On Mar 29, 7:18 pm, Roger Sparks wrote:
On Sat, 29 Mar 2008 12:45:48 -0700 (PDT)
Keith Dysart wrote:
On Mar 27, 2:06 am, Roger Sparks wrote:
Cecil Moore wrote:
Roger Sparks wrote:
You need to take a look at the spreadsheets.
Roger, in a nutshell, what is the bottom line?
The bottom line in a nutshell? I'll try.
First, I added a note to both spreadsheets indicating that zero degrees
is CURRENT zero degrees. This because the source turns out to be
reactive, with current peak 45 degrees from voltage peak.
http://www.fairpoint.net/~rsparks/Sm...Reflection.pdf
I was not able to discern the derivation of the various equations
though the data in the columns looked somewhat reasonable. Were
the equation really based on the opening paragraph statement of
100 Vrms, or is it scaled to a different source voltage. The sin
functions have an amplituted of 100, which suggests a source of
200 volts or Vrms of 141.4 volts.
I simplified and changed the phase for the equation in column C from '100sin(wt-90) + 100sin(wt-180)' to '100sin(wt+90) + 100sin(-wt)' so that the total voltage in column D better matches with the voltages from my formula in column G.
The equation for column B is just the sine wave for the base wave, showing the voltage resulting to the source resistor from the peak current. The equation in column C is the same (from current) but recognizes that current from the reflected wave will cancel the current from the forward wave coming through Rs. The two waves are traveling in opposite directions so one angle must be labeled with a negative sign so that it will rotate in the opposite direction. In column C, the first term is the reflected wave and the second term is the base wave.

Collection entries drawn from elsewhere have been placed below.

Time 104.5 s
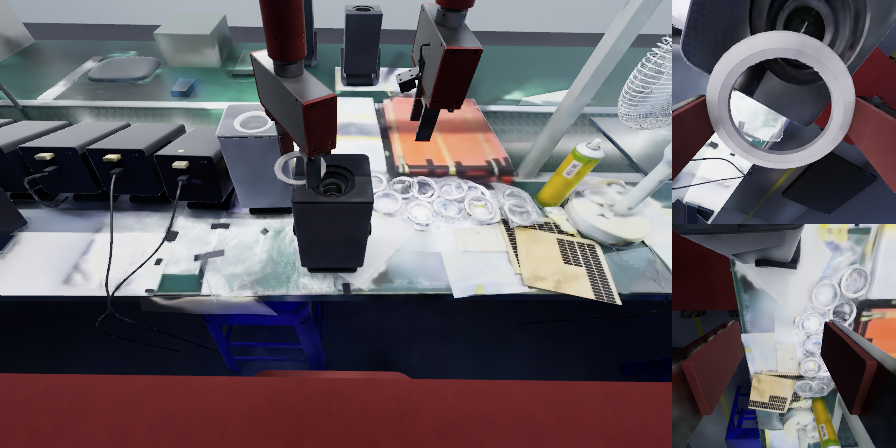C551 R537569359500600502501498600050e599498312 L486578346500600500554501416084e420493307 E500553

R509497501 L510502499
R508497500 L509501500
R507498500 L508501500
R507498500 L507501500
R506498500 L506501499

My formula, displayed in column G, uses the applied voltage of 141.4 volts. I thought it would be easier to see how the spreadsheet was built using current to find the voltages. You can see how the results of column D match well with those from column G.
I am still having difficulty matching these equations with mine. Just
to make sure we are discussing the same problem....

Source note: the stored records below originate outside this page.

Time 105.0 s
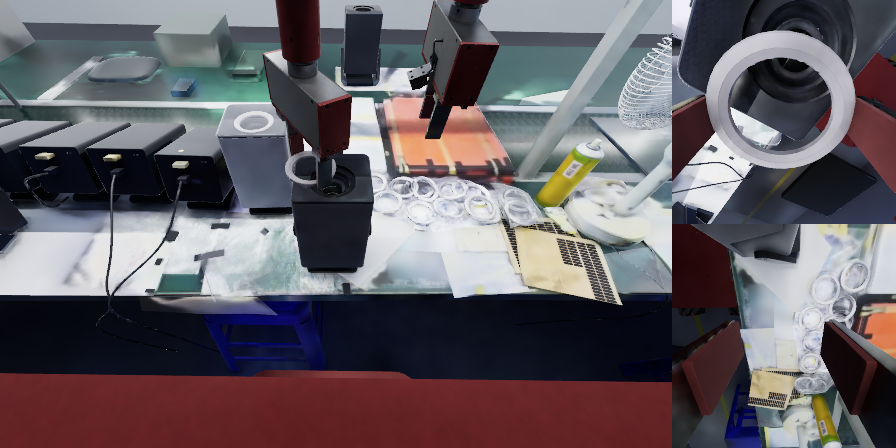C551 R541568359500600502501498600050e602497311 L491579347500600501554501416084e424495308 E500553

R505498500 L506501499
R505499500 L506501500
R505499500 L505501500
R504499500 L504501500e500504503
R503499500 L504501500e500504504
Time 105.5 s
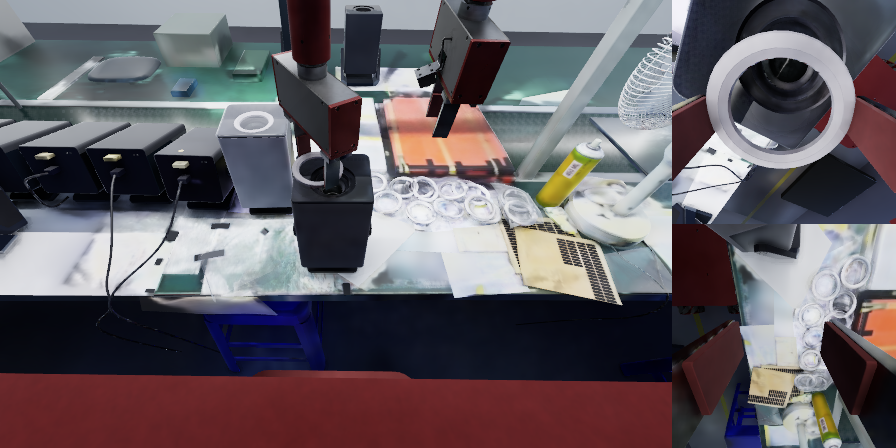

The circuit is a voltage source
Vs(t) = 141.4 sin(wt-45)
driving a source resistor of 50 ohms and 45 degress of 50 ohm
transmission line that is shorted at the end.
My calculations suggest that
Vrs.total(t) = 100 sin(wt-90)
Irs.total(t) = 2 sin(wt-90)
which agrees with you column D but not the introduction which
says that the zero current is at 0 degrees. With -100 volts
across the source resistor at 0 degrees, the current should
be -2 amps through the source resistor at 0 degrees; in other
words, a current maximum.
Using superposition, I compute the the contribution of the
source to be
Vrs.source(t) = 70.7 sin(wt-45)
and the contribution from the reflected wave to be
Vrs.reflected(t) = -70.7 sin(wt+45)
which sum to
Vrs.total(t) = 100 sin(wt-90)
as expected.
So while I can construct an expression for Column D, the
contributing values do not agree with those you have
provided in Columns B and C.
Column E follows from Column D and my calculations agree.
And also with Column F.
The spreadsheet addresses the following issues:
Does the traveling wave carry power? Yes. The spreadsheet was built
assuming that power is carried by traveling waves. Because the
resulting wave form and powers seem correct, the underlaying assumption
seems correct.
It was not obvious which columns were used to draw this correlation.

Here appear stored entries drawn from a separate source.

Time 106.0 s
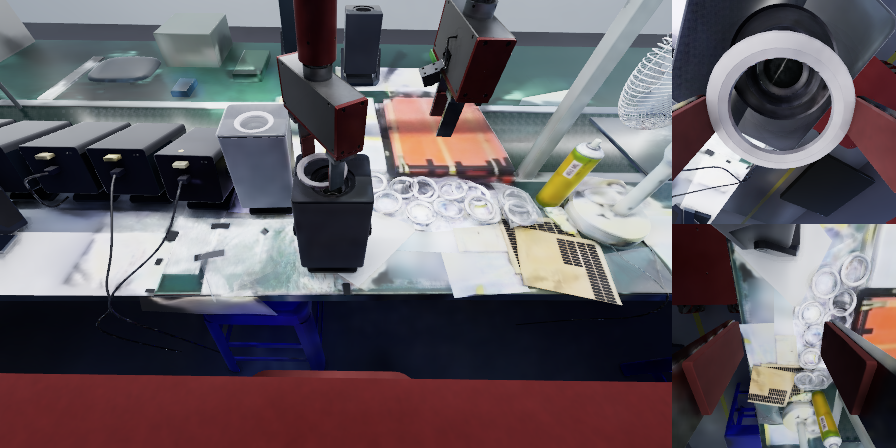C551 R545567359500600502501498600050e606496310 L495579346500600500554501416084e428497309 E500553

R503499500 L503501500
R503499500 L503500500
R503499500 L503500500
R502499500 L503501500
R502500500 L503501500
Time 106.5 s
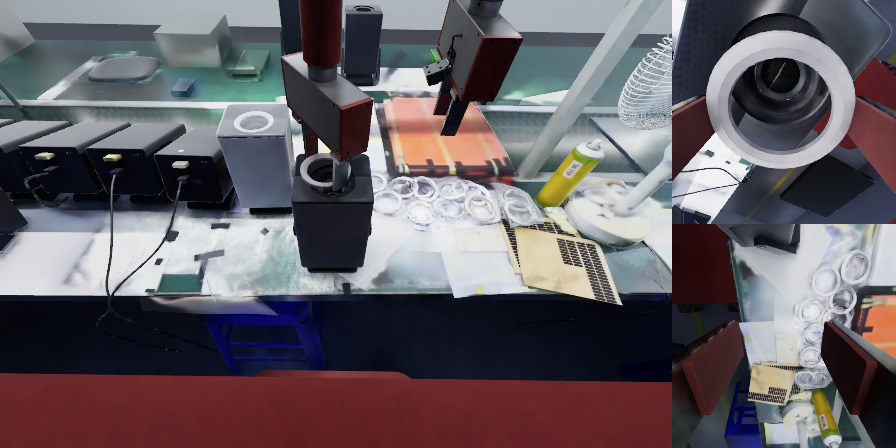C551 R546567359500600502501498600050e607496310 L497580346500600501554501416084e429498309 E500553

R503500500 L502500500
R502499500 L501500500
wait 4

Column E and column F display power. Column F recognizes that if 100 watts is applied continueously (on the average) over an entire 360 degree cycle, the final power applied over time would be 360 * 100 = 36000 watt-degrees. Part of the power comes from the reflection, part comes directly. Obviously, interference is very much at work in this example.
Column E is the power dissipated in the resistor, and Column F
is the integral of Column and represents the total energy which
has flowed in to the resistor over the cycle. It is also the
average energy per cycle.
If you were to extend your analysis to compute the energy
in each degree of the reflected wave and add it to the energy
in each degree of Vrs.source(t) and sum these, you would
find that the instantaneous energy from Vrs.source and
Vrs.reflected does not agree with the instantaneous energy
dissipated in the source resistor. It is this disagreement
that is the root of my argument that the power in the
reflected wave is a dubious concept.
Using averages, the computed powers support the hypothesis,
but when examined with finer granularity, they do not.
However, even if this experiment is consistent with the hypothesis
it only takes one experiment which is not to disprove the hypothesis.
True!
Is power conserved on the transmission line, meaning, can the energy
contained in power be conserved and located over time on the
transmission line? Yes, the spreadsheet was built assuming that power
could be conserved and traced over time so the underlaying assumption
seems correct.
Does interference occur in this example? The spreadsheet was built
assuming that voltage and currents from superpose in a manner consistent
with constructive and destructive interference, so the underlaying
assumption seems correct.
Is power stored in the reactive component for release in later in the
cycle or during the next half cycle? Yes, power is stored on the
transmission line during the time it takes for power to enter the line,
travel to the end and return. The time of wave travel on the
transmission line is related to the value of the reactive component.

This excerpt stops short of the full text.